What Is a Good Net Worth by Age?
It's natural to wonder whether you're "on track." Comparing your net worth to benchmarks by age can be a useful gut check — as long as you remember that the averages hide enormous variation, and your own trajectory matters far more than any table.
Rough net worth benchmarks by age
These are general targets, not rules. They blend common rules of thumb (like saving 1× your salary by 30 and 3× by 40) into round net worth figures for a middle-income household:
| Age | Reasonable target | Doing well |
|---|---|---|
| 25 | $10,000 | $50,000 |
| 30 | $30,000 | $100,000 |
| 35 | $75,000 | $200,000 |
| 40 | $135,000 | $350,000 |
| 45 | $250,000 | $600,000 |
| 50 | $400,000 | $900,000 |
| 60 | $700,000 | $1,500,000 |
If you're below these, you're far from alone — and if you're above, don't coast. Either way, the number on its own says less than where it's heading.

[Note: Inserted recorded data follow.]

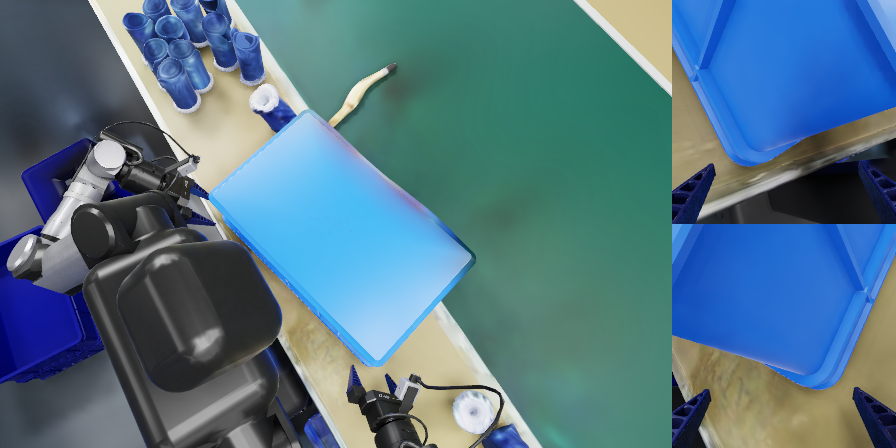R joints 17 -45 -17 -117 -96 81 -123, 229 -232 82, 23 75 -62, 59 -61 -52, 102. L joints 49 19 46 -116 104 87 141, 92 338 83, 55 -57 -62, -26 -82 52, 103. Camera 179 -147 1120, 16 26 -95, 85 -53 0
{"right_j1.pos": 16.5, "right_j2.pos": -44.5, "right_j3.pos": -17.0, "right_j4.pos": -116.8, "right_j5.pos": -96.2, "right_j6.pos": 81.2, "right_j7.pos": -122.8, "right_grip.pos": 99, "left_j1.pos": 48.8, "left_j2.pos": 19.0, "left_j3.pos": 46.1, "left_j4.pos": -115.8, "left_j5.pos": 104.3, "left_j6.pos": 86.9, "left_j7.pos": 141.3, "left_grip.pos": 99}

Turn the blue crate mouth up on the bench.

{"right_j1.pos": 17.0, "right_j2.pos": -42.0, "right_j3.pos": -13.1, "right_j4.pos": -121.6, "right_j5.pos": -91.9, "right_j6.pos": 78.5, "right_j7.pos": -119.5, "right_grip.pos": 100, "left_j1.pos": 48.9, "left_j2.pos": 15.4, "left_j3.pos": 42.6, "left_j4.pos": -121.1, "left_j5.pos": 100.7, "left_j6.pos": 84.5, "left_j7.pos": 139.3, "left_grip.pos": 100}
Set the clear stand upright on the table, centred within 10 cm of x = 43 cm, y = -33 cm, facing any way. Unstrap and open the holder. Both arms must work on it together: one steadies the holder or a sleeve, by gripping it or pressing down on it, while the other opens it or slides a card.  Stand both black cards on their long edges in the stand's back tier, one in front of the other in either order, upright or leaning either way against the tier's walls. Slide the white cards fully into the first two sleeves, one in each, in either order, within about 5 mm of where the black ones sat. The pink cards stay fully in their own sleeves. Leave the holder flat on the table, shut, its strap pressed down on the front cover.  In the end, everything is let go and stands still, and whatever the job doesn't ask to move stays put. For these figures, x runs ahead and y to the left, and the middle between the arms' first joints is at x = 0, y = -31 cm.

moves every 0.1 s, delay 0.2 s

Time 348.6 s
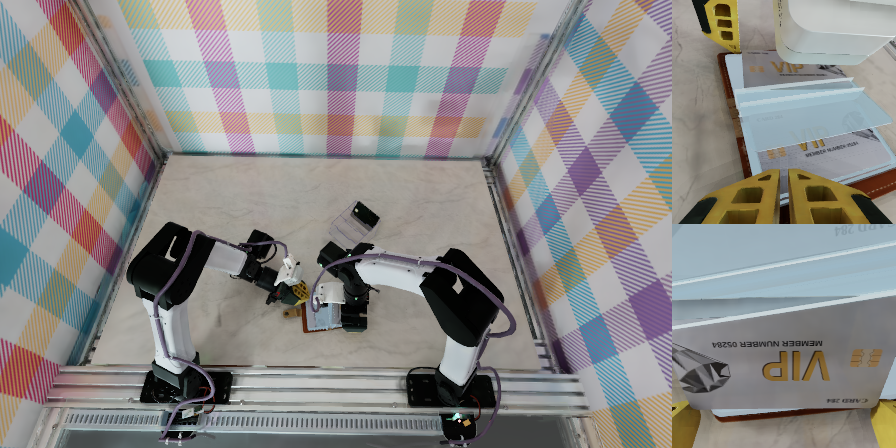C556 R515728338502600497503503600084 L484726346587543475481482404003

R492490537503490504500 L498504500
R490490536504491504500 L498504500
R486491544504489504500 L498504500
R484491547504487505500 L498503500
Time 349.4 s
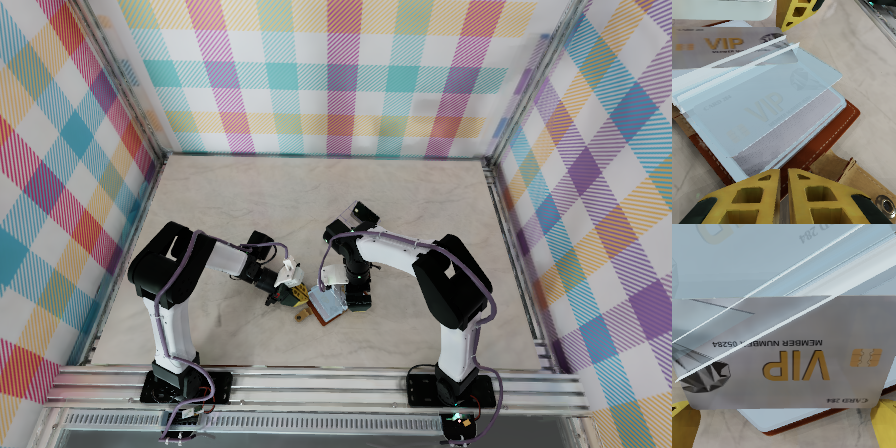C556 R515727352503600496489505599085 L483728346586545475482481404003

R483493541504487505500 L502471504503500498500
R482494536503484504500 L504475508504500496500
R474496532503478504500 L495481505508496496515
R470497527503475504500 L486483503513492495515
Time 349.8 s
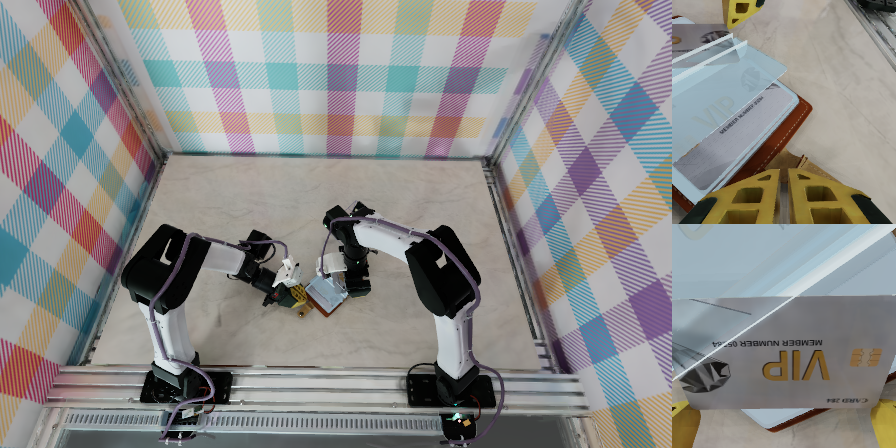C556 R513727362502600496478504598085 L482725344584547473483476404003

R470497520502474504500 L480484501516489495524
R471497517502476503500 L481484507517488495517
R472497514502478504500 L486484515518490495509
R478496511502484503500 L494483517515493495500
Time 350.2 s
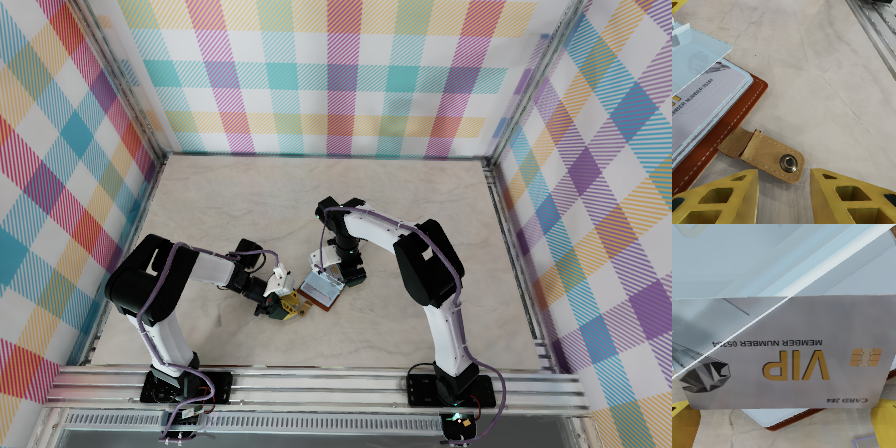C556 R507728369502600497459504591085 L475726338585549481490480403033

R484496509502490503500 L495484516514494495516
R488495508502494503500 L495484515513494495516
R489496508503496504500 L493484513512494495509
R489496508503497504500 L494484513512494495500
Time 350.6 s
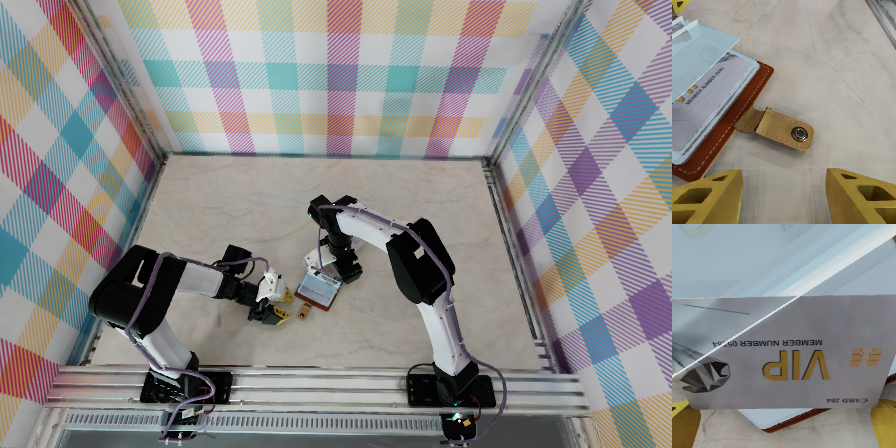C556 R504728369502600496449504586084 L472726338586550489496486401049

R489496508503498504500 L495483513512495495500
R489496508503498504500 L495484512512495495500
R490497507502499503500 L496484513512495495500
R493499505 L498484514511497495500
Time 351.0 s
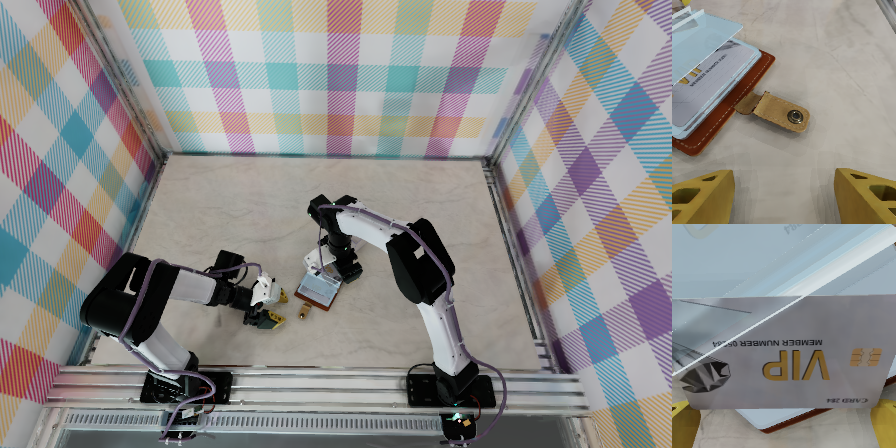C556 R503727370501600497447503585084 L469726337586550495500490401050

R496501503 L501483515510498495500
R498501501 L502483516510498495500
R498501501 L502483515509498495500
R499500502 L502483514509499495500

Why averages are misleading
A few reasons to take any benchmark with a grain of salt:
- Averages are skewed. A small number of very wealthy households pull the average far above the median (the typical person). Medians are a better reality check.
- Timing and location vary wildly. Someone who bought a home in a fast-appreciating city in their 20s will look very different from an equally disciplined saver who rented in a flat market.

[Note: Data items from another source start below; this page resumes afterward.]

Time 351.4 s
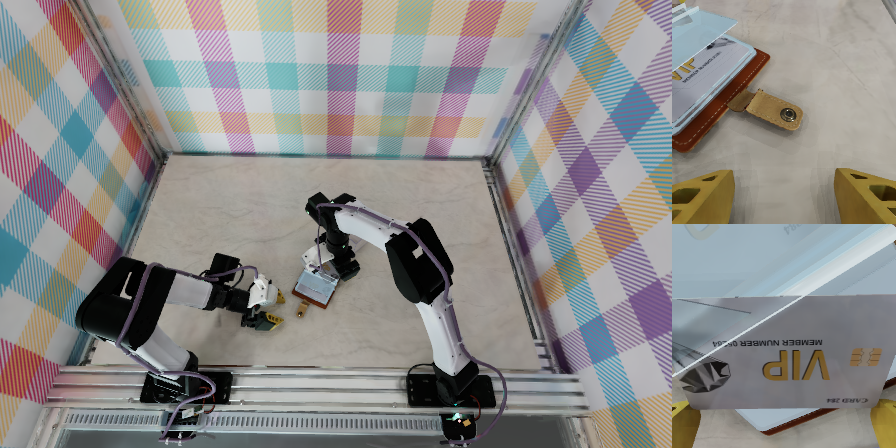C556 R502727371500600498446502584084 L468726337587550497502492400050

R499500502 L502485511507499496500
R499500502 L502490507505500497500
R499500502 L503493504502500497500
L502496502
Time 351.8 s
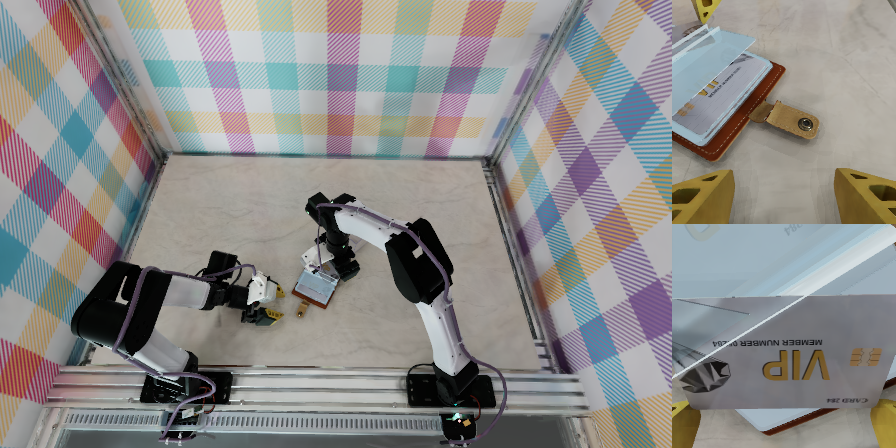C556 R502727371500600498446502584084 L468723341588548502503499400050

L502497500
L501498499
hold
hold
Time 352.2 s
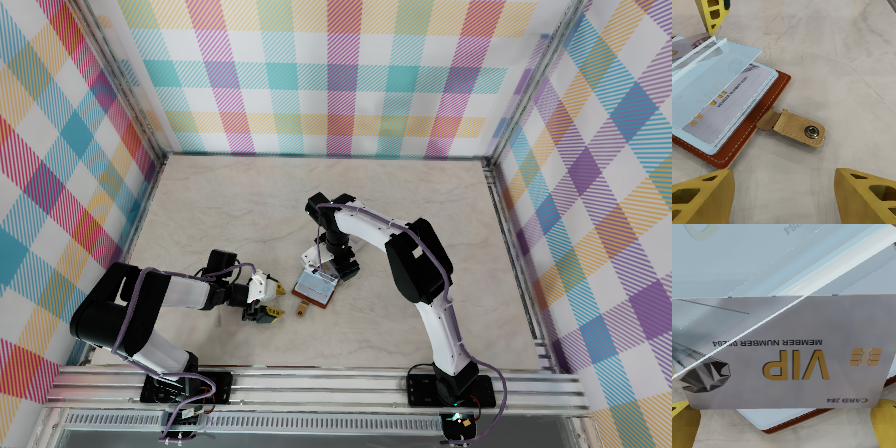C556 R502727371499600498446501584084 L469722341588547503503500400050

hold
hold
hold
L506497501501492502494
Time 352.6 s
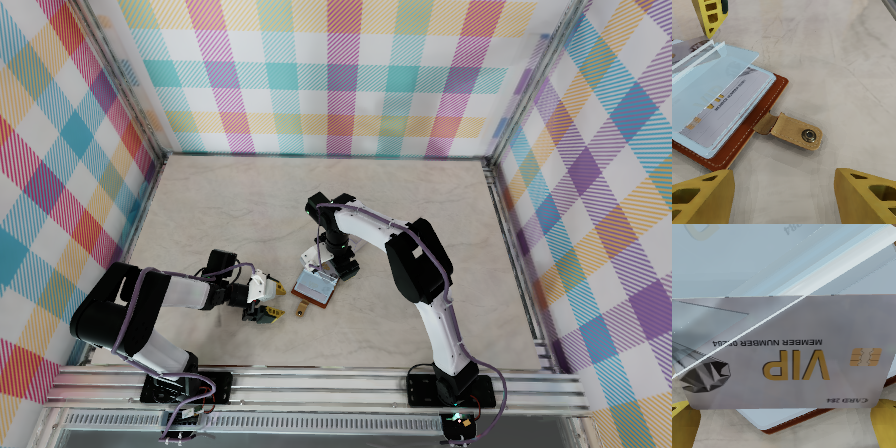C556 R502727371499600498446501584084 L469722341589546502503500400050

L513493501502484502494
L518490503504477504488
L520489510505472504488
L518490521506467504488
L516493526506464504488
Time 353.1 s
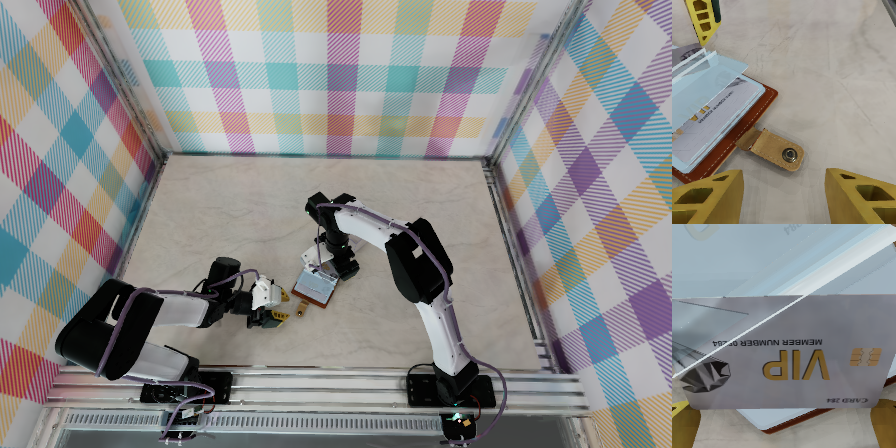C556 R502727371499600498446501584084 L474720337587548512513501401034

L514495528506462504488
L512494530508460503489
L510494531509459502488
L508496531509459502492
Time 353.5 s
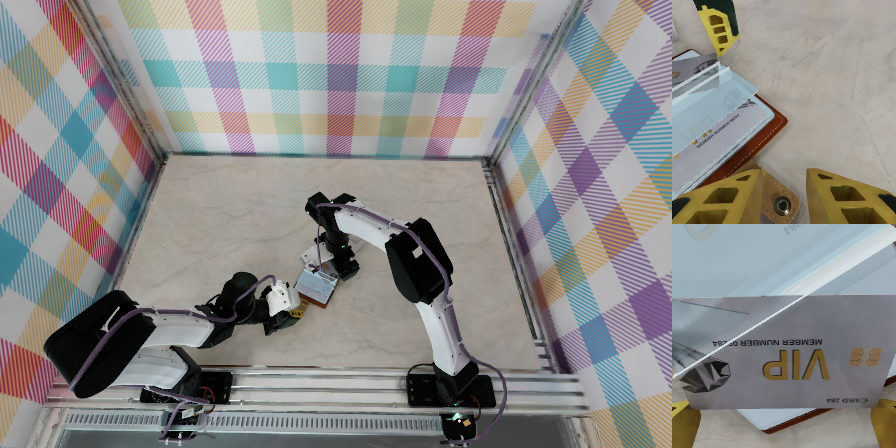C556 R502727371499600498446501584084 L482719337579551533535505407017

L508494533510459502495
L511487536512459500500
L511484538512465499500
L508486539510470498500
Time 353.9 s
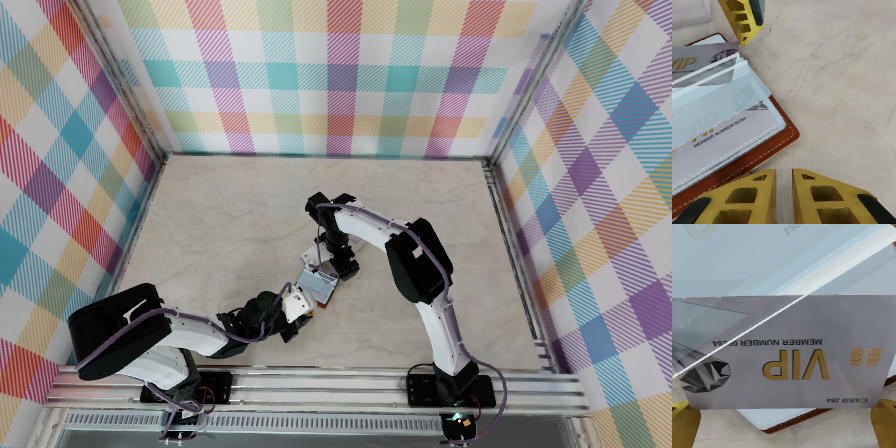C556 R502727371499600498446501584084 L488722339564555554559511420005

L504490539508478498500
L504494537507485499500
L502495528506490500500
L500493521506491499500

- Debt phases are normal. New graduates and new homeowners often have negative net worth temporarily. That's not failure — it's a stage.
The number that actually matters
Forget the comparison for a moment. The most predictive signal of future wealth isn't your current net worth — it's your savings rate and the slope of your net worth line.
Two people both at $50,000:
- One is adding $500/month and trending up steadily.
- One is flat, spending everything they earn.
In ten years they are not remotely in the same place. The benchmarks above are a snapshot; your trend is the movie.
How to get on track at any age
- Know your number. You can't improve what you don't measure. Calculate your net worth today.
- Set a contribution habit. A fixed monthly amount into savings and investments beats sporadic big efforts.
- Track the trend monthly. Watching the line climb is the motivation loop that keeps the habit alive.
- Attack high-interest debt. Paying off a 22% credit card is a guaranteed 22% return.
The bottom line
Benchmarks are a helpful sanity check, but they're a starting line, not a verdict. Whatever your age or current number, the move is the same: measure it, contribute consistently, and watch the trend — that's what builds wealth.